The selected inputs from ARIMA (i.e., Yd_1, Yd_2, kL_2, kL_4, and T_5) were again used as inputs for the regression analysis. When input values were used without any transformation, the resulting *R*^{2} was 0.42 (Table 1). The significant inputs were Yd_1 (estimate = 0.679, *P* < 0.0001) and Yd_2 (estimate = –0.264, *P* = 0.0117). When the input values were transformed to include the squared term of each input, the regression model had a slightly higher *R*^{2} value of 0.45 with significant parameters Yd_1 (estimate = 1.31, *P* < 0.0001), Yd_1^{2} (estimate = –0.723, *P* = 0.0062), and Yd_2^{2} (estimate = –0.313, *P* = 0.0034), but kL_2, kL_4, and T_5 were not significant.

## Discussion

#### Time series analysis.

The time series analysis revealed that Yd was positively correlated with Yd_1 and L_2 but negatively correlated with Yd_2, L_4, and T_5. This study confirmed that preceding weekly yields either positively (Yd_1) or negatively (Yd_2) affected current yield (Yd), which is similar to our previous observation that Yd and Yd_1 positively or negatively affected yield 1 week into the future (Lin and Hill, 2008). The positive influence of L_2 was similar to a previously established commercial NN model (Lin and Hill, 2008) and to that of Verlinden et al. (2005). It was unexpected, however, that L_4 would have a negative influence on Yd, which is opposite to previous observations that L_3 positively affected yield 1 week into the future (Lin and Hill, 2008). The influence of temperature T_5 on yield pattern observed in this study appears to be negligible, and it is similar to the conclusion that temperature is not pertinent in a simulation model for fruit abortion and yield in sweet pepper (Wubs et al., 2006).

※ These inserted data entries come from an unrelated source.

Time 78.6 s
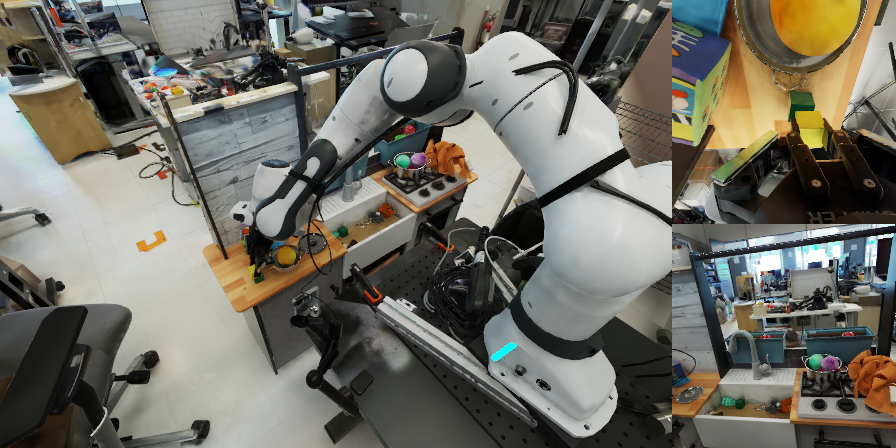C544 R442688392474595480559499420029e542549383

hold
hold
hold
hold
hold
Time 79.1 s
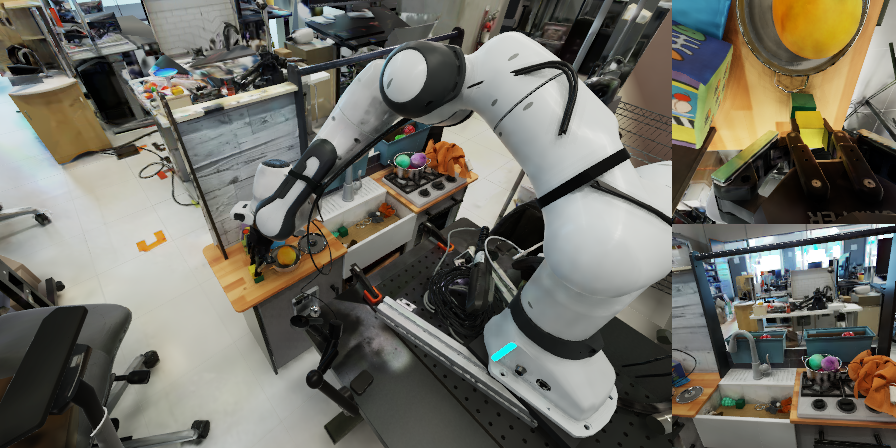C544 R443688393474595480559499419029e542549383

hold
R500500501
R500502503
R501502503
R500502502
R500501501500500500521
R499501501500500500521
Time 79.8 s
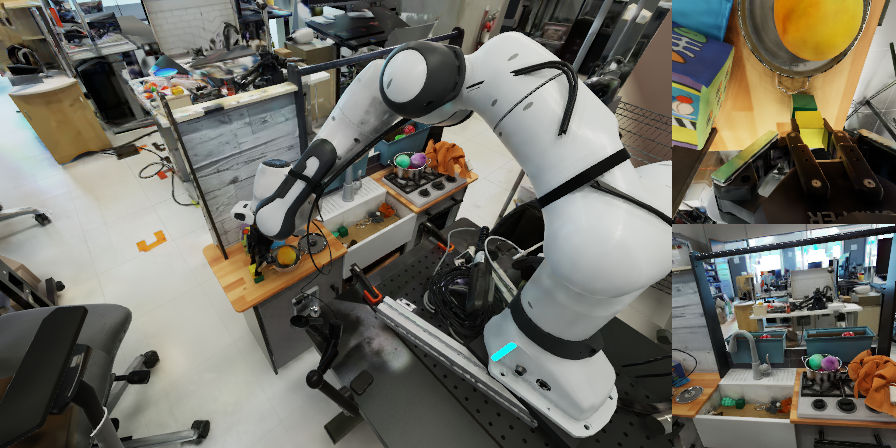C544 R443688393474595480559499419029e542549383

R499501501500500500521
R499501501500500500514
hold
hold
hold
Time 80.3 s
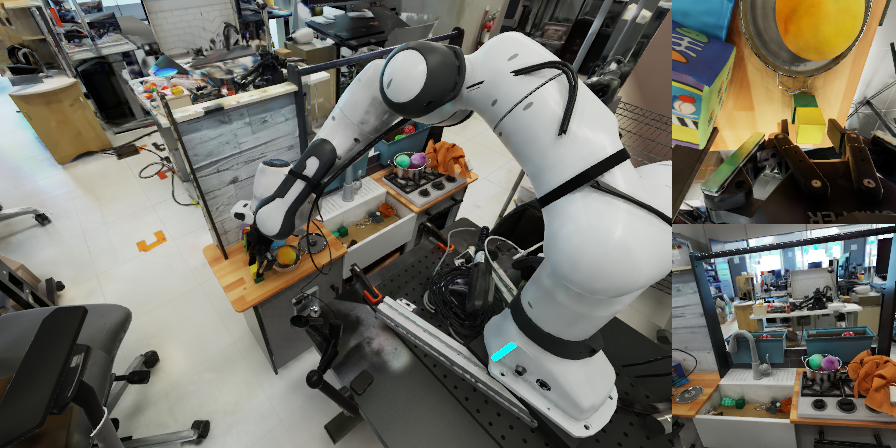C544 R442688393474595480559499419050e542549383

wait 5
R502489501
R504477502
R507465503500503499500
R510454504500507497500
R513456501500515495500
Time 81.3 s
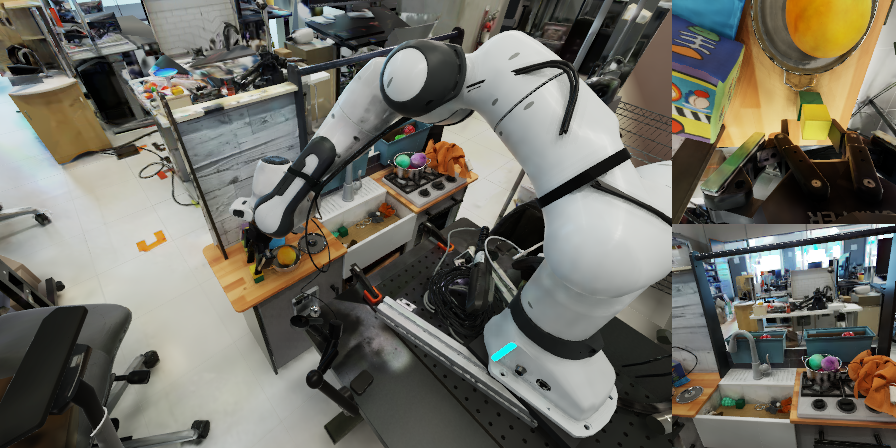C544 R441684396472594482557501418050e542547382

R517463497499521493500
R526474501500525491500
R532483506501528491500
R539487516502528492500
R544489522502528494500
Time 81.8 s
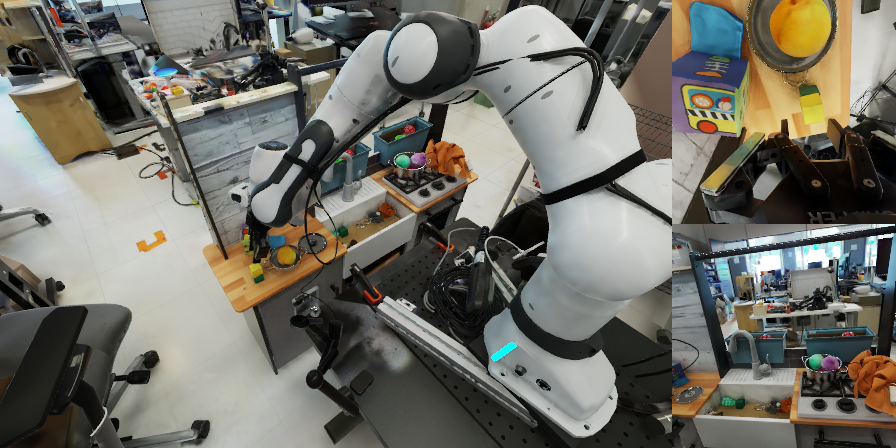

Time series analysis served two purposes: to provide a useful means to illustrate the correlation among yields in sweet peppers and to identify potential influencing environmental factors for further analysis in NN modeling and regression analyses. Time series analysis is a powerful tool to help researchers select significant input parameters (e.g., Yd_1, L_2, and T_5) for NN modeling and regression analysis from potential factors (i.e., yield, light and temperature) identified from prior knowledge or theory. There are two issues concerning the use of time series analysis. First, time series analysis is much more difficult to interpret than NN modeling and regression analyses. Second, time series analysis requires continuous data series that meet minimum requirements that are difficult to obtain. In this study, we were forced to combine 4 years of data in a chronological series, because it was not effective to run a time series analysis only based on 1-year data of 26 weeks. Therefore, we limited ourselves to rely on time series analyses for the identification of significant input parameters that could be used for subsequent exploration by NN modeling and regression analysis.

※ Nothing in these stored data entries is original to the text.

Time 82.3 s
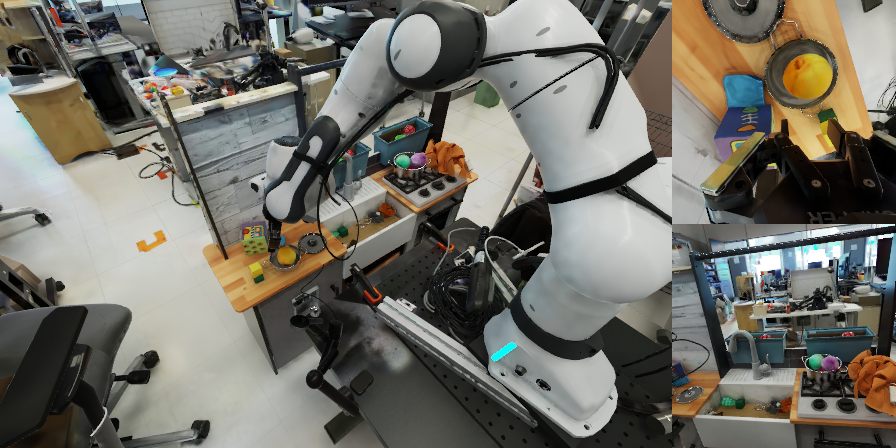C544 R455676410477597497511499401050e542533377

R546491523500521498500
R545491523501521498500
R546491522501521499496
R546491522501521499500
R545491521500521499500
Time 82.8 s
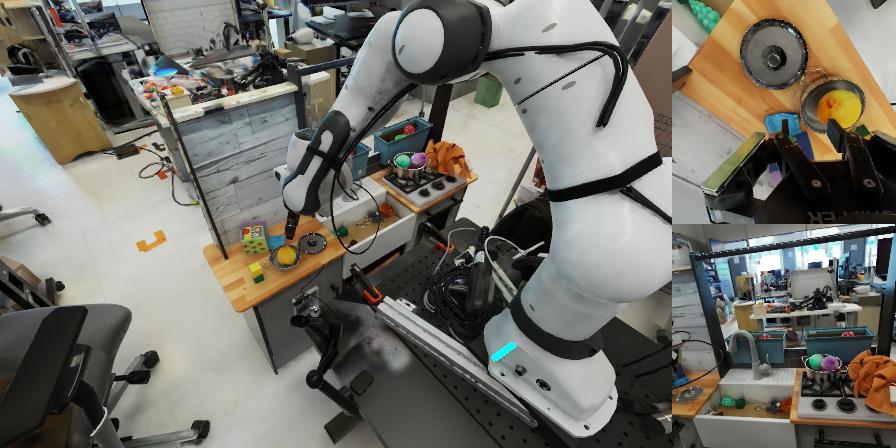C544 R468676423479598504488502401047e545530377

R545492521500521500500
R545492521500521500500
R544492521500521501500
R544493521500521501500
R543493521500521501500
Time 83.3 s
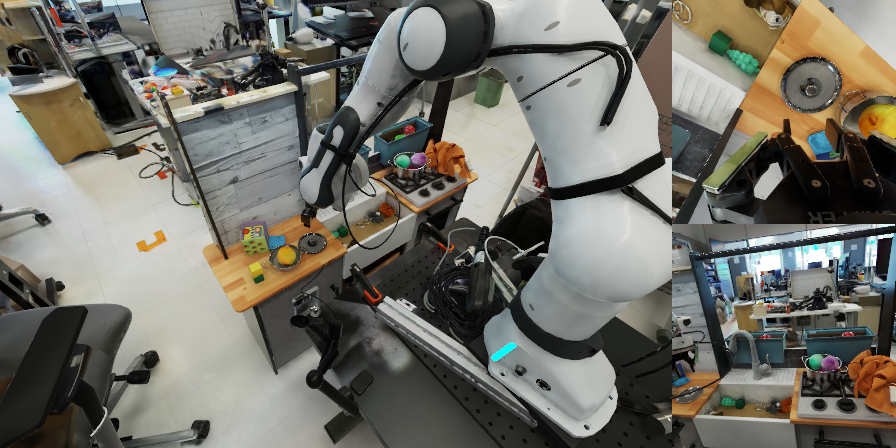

#### Neural network models.

The NN models accommodate the nonlinear relationship between inputs and output (Hoshi et al., 2000). It appears that the nonlinear nature of these inputs has been elucidated by using NN modeling, which had *R*^{2} values of 0.59 and 0.52 in training and testing, respectively. The NN models are useful in revealing how each input influences the predicted Yd (Fig. 2A–E). The relationship between input (e.g., Yd_1) and output (Yd) in NN models was case-specific; the shape of the curve can change from one production week (case) to the next. By using experimental data, this study provided additional evidence to support our previous conclusion that NN modeling can be a practical approach for pepper yield prediction in commercial production (Lin and Hill, 2008). The *R*^{2} obtained in this experimental NN model is lower than the *R*^{2} values obtained in previous commercial models (Lin and Hill, 2008). This is likely because we have restricted the model to the five significant inputs identified by time series analysis compared with the 13 inputs used in the previous commercial model. The experimental NN model may be considered to be more effective considering the fact that those inputs have been preselected by time series analysis. When NN modeling is to be used for commercial purposes, our NN model can serve as a starting point and be updated with site-specific, multiyear data but will require additional training and testing using a commercially available NN software package (e.g., BrainMaker Professional, NeuralWorks Predict®) as discussed by Lin and Hill (2008).

#### Regression analysis.

One of the objectives of this study was to explore the nature of the irregular weekly yield pattern and to find how each factor may lead to such irregularity. After dissecting the series of yield, light, and temperature in time series analysis, five significant factors (i.e., Yd_1, Yd_2, kL_2, kL_4, and T_5) were identified for subsequent regression analysis involving two types of inputs from a data set. One consisted of the original values of five factors, which resulted in a regression model with an *R*^{2} of 0.42 (Table 1). The other, which involved original and squared values of five factors, resulted in a regression model with an *R*^{2} of 0.45 (Table 1). This analysis revealed the nonlinear nature of the inputs. For example, the changes in Yd are better described by a quadratic function of Yd_1 than by Yd_1 itself (Table 1).

#### Combined method.

The current study illustrates the necessity and usefulness of using more than one approach to understand the nature of irregular yield pattern in greenhouse-grown sweet peppers. First, the time series analysis provided some significant inputs that other methods may have failed to detect. Second, NN models can confirm the practicality of time series analysis and be used to elucidate the nonlinear nature of the contributing inputs (Hoshi et al., 2000). Third, the nature of the inputs can be explored by fitting a regression model with and without transformed input parameters. The former inputs (e.g., Yd_1) revealed linear responses, whereas the latter (e.g., Yd_1^{2}) showed a nonlinear response. Based on our experimental data, pepper yield (Yd) was primarily influenced by Yd_1 and Yd_2.

#### Summary.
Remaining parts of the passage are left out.